Additional functional annotation
For additional annotation of proteins encoded either as cargo of annotated hotspot islands or as flanking genes we use pyhmmer API. The reason of using pyhmmer instead of MMseqs2 sequence vs profile search is that for several databases that are essential for hotspot protein annotation we have only hmmer database of profiles available without provided MSA or HMM models compatible with hh-suite or MMseqs 🫤. In order to reduce the running time we use only representative proteins of each protein group as a query set for searching. As was defined above, each cluster of proteins is considered as a set of homologues, then, the search results are attributed to each protein group based on its representative sequence.

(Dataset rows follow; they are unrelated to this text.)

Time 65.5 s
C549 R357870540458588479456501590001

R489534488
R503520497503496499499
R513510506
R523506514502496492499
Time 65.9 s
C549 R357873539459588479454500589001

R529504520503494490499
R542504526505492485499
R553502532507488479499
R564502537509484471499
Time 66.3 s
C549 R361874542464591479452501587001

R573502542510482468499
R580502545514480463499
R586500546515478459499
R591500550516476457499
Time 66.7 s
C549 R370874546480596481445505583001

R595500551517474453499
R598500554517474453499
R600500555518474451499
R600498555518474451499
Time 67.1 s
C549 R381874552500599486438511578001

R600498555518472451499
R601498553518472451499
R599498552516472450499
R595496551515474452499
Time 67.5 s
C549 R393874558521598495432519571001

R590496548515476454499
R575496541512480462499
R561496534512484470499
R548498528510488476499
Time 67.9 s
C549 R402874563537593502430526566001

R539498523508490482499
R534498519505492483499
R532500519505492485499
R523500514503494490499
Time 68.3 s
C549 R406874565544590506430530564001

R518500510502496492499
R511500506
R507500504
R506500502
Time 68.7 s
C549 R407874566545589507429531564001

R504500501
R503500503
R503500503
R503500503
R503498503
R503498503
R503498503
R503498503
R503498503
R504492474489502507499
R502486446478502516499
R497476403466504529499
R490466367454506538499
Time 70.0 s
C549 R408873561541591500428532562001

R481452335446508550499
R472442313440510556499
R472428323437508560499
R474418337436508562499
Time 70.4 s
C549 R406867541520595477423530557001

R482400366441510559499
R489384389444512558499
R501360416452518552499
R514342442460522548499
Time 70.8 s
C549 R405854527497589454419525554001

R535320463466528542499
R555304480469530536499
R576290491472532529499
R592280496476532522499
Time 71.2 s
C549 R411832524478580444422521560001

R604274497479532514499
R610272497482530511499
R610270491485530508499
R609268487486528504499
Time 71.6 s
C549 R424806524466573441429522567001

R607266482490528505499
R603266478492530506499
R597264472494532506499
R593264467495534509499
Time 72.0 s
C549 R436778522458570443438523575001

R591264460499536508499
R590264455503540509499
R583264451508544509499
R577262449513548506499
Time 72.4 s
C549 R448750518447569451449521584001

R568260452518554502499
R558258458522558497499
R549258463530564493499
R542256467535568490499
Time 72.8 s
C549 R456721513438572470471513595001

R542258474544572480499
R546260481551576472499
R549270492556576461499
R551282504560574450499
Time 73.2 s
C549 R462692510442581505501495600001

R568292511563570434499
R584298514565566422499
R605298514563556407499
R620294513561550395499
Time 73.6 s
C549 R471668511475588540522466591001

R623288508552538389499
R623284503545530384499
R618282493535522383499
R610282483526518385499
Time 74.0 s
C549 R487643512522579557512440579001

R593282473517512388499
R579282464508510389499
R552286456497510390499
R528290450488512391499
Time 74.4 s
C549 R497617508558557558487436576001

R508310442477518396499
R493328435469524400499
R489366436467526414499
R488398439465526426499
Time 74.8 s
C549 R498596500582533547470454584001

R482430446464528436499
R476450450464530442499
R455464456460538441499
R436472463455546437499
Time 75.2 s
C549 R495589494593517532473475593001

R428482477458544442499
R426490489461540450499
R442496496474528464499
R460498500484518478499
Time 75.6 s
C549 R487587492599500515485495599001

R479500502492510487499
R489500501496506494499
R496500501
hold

The list of used databases and their versions or date of retrieval:
- Antimicrobial resistance genes (AMR): AMRFinderPlus: 02.05.2024.2
- Anti-Defence: dbAPIS_Acr: 19.09.2023
- Defence systems (DefenseFinder): DefenseFinder: 1.2.4, CasFinder: 3.1.0;
- Defence systems (PADLOC): PADLOC: 23.10.2024
- Virulence factors: VFDB : 10.05.2024
Feature and Locus annotation tables
The results of sequence clustering and information about proteins are saved as feature and locus annotation tables. They also cal be used as input if you have pre-defined values. See the example-driven guide for the details.